MEMO-Stab2: Multi-View Sequence-Based Deep Learning Framework for Predicting Mutation-Induced Stability Changes in Transmembrane Proteins.

Accurately predicting the impact of point mutations on protein thermodynamic stability is essential for understanding structure-function relationships and guiding protein design. This challenge is particularly acute for transmembrane proteins (TMPs), which play vital roles in cellular signaling and drug targeting but remain underrepresented in structural databases. Existing predictors often rely on three-dimensional structures or multiple sequence alignments, limiting their applicability to TMPs due to poor structural coverage and alignment quality. Here, we present MEMO-Stab2, a fast and structure-independent deep learning framework for predicting mutation-induced stability changes in TMPs. MEMO-Stab2 reformulates the task as a binary classification problem, distinguishing destabilizing from neutral mutations based on a ΔΔG threshold of 0.4 kcal/mol.

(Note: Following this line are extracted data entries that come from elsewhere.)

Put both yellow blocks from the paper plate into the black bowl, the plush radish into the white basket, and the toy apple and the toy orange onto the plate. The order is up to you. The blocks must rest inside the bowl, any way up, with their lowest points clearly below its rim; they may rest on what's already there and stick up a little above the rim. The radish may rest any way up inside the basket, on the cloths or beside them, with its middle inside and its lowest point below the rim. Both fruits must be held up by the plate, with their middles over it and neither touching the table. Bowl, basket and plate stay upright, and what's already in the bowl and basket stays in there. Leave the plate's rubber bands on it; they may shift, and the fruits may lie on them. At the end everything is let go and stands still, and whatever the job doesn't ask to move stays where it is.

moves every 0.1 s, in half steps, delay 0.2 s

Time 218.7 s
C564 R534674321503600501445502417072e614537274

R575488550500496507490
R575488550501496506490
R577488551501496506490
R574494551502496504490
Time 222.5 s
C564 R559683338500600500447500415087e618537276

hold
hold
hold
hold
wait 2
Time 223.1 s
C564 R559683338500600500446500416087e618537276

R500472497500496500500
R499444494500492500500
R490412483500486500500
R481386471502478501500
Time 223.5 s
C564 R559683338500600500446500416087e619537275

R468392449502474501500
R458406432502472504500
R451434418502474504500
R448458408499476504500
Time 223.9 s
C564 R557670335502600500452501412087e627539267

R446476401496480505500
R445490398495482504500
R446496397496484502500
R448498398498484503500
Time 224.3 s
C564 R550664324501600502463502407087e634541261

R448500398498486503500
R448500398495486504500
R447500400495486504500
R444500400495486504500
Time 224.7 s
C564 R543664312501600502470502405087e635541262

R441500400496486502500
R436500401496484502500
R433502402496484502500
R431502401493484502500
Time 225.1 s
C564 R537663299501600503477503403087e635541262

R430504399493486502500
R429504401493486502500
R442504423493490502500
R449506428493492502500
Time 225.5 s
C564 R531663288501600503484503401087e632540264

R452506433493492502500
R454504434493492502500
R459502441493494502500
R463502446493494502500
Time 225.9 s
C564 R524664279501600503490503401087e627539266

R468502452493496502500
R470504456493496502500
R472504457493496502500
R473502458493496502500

The model integrates multiview features within a Transformer-based architecture, utilizing embeddings from multiple pretrained protein language models (PLMs) and PLM-based structural predictions. By leveraging PLMs, it operates without requiring experimental 3D structures or explicit multiple sequence alignments, implicitly capturing both evolutionary and structural contexts from the amino acid sequence alone. Across internal and external transmembrane mutation data sets, MEMO-Stab2 consistently outperforms existing tools, including specialized predictors and a state-of-the-art general model even after it was fine-tuned on the same domain-specific data, achieving an F1 score of 0.92 on an internal benchmark. Further analyses confirm the model's robustness and specificity. It demonstrates strong generalization across diverse protein families with low sequence identity and shows superior performance in challenging biophysical contexts such as the transmembrane core and interfacial regions. Its validated computational efficiency enables large-scale mutation screening in minutes, offering a practical, robust, and powerful tool for transmembrane protein variant evaluation and engineering.